18 Als zij werkelijk profeten zijn en het woord van Jahweh bezitten, laat hen dan liever bij Jahweh der heirscharen aandringen, dat ook de vaten, die in de tempel van Jahweh, in het paleis van den koning van Juda en in Jerusalem zijn overgebleven, niet eveneens naar Babel gaan.
But if they be prophets, and the word of the Lord be in them: let them interpose themselves before the Lord of hosts, that the vessels which were left in the house of the Lord, and in the house of the king of Juda, and in Jerusalem, may not go to Babylon.
19 Want zo spreekt Jahweh der heirscharen over de zuilen, het bekken, de voetstukken en de rest van het vaatwerk, die in deze stad zijn overgebleven,
For thus saith the Lord of hosts to the pillars, and to the sea, and to the bases, and to the rest of the vessels that remain in this city:
20 en die Nabukodonosor, de koning van Babel, niet heeft meegenomen, toen hij Jekonias, den zoon van Jojakim en koning van Juda, met al de voornaamsten van Juda en Jerusalem vandaar naar Babel in ballingschap bracht;
Which Nabuchodonosor the king of Babylon did not take, when he carried away Jechonias the son of Joakim the king of Juda, from Jerusalem to Babylon, and all the great men of Juda and Jerusalem.
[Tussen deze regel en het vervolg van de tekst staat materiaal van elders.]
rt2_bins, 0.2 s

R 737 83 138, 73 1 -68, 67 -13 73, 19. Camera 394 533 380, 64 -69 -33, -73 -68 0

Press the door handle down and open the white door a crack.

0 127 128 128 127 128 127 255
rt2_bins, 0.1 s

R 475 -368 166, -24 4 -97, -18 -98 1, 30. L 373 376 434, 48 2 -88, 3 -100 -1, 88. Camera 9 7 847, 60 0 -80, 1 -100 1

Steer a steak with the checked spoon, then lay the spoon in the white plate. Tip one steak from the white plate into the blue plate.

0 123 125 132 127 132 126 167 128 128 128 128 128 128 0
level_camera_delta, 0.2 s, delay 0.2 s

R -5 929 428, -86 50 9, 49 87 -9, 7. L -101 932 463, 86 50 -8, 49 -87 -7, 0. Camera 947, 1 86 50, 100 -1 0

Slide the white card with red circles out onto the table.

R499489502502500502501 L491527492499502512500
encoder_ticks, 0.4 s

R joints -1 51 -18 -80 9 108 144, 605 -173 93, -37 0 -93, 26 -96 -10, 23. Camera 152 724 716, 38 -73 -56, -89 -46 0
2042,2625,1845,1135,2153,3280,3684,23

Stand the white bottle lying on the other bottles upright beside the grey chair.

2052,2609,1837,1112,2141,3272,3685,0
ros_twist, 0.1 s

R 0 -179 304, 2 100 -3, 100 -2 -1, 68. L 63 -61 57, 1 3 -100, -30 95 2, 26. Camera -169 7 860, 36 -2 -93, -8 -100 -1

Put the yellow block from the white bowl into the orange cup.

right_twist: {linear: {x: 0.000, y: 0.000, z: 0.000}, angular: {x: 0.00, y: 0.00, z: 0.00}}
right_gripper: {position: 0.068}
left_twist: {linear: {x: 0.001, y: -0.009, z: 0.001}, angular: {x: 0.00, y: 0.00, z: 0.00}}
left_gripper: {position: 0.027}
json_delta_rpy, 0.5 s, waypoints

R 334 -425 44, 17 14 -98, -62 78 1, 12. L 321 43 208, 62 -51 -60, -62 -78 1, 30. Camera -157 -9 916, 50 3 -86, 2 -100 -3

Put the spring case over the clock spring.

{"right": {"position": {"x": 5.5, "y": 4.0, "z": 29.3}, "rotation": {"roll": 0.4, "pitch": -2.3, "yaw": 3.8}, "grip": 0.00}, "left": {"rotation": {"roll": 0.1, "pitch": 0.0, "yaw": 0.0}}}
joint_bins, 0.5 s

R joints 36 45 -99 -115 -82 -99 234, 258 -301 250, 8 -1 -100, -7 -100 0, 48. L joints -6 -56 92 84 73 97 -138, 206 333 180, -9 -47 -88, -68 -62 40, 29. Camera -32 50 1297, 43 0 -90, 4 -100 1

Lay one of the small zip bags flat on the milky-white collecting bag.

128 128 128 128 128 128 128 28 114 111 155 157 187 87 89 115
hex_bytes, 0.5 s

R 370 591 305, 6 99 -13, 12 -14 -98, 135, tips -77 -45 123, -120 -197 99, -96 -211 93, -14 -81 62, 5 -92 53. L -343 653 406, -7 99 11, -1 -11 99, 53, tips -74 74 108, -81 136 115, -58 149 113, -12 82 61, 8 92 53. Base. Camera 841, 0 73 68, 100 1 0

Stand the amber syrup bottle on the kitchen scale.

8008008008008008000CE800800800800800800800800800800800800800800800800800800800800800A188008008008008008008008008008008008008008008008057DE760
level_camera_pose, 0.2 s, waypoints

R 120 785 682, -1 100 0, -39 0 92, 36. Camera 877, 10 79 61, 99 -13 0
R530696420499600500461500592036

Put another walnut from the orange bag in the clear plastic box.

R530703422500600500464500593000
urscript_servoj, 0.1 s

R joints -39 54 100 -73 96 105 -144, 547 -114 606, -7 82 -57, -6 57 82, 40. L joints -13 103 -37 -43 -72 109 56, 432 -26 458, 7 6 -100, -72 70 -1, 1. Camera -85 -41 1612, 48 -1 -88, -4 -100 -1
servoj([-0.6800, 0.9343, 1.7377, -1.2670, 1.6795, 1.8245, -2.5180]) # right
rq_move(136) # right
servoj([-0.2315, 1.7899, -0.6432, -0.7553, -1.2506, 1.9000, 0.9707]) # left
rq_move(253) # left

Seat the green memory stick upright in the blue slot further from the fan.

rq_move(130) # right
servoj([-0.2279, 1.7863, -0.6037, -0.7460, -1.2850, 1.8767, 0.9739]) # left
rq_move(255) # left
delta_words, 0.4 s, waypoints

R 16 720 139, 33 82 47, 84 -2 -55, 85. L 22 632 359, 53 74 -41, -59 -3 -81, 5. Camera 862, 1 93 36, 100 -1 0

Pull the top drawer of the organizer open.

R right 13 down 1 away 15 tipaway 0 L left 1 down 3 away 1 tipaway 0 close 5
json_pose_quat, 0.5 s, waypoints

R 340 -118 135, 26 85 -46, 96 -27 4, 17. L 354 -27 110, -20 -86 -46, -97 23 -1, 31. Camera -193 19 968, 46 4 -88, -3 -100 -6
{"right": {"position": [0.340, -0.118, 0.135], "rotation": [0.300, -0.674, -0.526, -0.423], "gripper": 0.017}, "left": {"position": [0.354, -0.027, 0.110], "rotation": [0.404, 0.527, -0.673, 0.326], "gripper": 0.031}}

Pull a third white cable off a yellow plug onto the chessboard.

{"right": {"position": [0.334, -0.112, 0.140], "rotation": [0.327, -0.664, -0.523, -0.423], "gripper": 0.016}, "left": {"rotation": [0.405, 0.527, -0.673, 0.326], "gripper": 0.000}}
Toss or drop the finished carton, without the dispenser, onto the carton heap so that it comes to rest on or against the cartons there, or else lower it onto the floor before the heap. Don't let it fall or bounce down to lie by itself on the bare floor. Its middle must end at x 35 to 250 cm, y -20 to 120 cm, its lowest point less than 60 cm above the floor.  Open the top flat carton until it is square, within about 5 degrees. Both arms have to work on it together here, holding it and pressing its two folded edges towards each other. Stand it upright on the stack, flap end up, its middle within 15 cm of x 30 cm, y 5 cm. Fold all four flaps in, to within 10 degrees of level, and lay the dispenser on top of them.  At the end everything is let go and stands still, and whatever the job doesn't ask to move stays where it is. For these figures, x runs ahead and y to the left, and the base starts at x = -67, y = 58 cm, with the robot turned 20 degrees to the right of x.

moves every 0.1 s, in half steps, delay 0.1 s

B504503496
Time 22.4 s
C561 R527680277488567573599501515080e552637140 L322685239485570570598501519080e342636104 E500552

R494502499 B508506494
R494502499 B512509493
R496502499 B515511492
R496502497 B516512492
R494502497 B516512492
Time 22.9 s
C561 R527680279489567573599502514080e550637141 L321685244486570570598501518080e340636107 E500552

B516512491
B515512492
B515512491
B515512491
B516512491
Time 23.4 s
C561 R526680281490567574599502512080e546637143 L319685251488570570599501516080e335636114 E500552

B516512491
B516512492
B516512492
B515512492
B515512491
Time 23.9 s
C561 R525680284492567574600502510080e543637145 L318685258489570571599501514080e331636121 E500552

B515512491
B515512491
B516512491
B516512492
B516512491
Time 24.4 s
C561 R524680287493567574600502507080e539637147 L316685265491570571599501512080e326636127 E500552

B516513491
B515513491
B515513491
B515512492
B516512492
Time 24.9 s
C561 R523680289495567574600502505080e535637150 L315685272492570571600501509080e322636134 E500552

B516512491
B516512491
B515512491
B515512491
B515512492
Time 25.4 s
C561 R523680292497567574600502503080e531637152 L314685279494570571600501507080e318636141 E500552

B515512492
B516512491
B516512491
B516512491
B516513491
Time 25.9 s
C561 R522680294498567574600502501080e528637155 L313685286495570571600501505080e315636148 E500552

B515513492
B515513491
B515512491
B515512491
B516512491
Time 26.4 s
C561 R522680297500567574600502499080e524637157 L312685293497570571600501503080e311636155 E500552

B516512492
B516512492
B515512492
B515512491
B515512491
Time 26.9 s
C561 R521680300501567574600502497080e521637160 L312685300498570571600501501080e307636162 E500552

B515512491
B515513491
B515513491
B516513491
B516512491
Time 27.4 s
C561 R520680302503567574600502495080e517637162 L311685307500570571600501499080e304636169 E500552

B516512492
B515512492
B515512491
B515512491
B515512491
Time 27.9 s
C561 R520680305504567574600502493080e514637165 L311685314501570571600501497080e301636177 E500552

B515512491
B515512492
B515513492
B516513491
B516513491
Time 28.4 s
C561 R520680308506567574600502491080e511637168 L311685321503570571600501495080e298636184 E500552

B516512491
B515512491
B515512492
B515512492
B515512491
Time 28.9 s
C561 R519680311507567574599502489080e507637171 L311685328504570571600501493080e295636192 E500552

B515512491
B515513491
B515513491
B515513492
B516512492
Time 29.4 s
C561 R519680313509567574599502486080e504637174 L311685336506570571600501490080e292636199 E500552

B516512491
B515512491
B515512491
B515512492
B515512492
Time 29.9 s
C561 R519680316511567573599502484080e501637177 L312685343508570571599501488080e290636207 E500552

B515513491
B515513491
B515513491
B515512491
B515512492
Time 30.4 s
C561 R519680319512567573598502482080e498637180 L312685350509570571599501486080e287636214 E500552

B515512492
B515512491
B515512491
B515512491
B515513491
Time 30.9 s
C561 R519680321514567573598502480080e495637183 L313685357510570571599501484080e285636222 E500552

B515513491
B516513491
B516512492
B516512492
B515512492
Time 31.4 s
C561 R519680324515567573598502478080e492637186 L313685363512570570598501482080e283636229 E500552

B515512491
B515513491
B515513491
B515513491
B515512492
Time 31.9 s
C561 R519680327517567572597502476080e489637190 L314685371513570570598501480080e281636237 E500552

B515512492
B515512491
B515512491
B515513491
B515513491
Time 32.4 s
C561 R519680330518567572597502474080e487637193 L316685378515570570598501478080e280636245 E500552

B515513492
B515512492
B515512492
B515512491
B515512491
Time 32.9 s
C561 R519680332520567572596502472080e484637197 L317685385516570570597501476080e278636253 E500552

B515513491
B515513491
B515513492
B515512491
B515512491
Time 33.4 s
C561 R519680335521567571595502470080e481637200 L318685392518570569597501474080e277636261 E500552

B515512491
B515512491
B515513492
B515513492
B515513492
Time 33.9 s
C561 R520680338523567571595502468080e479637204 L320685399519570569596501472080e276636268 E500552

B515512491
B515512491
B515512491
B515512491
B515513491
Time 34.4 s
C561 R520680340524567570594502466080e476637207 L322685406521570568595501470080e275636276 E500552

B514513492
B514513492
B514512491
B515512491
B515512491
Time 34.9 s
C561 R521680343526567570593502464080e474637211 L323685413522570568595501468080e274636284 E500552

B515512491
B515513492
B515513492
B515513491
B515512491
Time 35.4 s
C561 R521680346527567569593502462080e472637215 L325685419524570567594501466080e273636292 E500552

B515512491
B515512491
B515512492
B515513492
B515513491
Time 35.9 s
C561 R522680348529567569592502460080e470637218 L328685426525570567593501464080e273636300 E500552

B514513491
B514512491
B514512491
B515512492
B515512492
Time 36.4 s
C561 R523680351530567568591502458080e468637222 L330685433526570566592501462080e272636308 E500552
21 waarachtig, zo spreekt Jahweh der heirscharen, Israëls God, over de vaten, die in de tempel van Jahweh, in het paleis van Juda’s koning en in Jerusalem zijn overgebleven:
For thus saith the Lord of hosts the God of Israel, to the vessels that are left in the house of the Lord, and in the house of the king of Juda and Jerusalem:
22 Naar Babel gaan ze, en daar zullen ze blijven, tot Ik weer naar hen omzie, spreekt Jahweh, en ze weer terugbreng naar deze plaats!
They shall be carried to Babylon, and there they shall be until the day of their visitation, saith the Lord: and I will cause them to be brought, and to be restored in this place.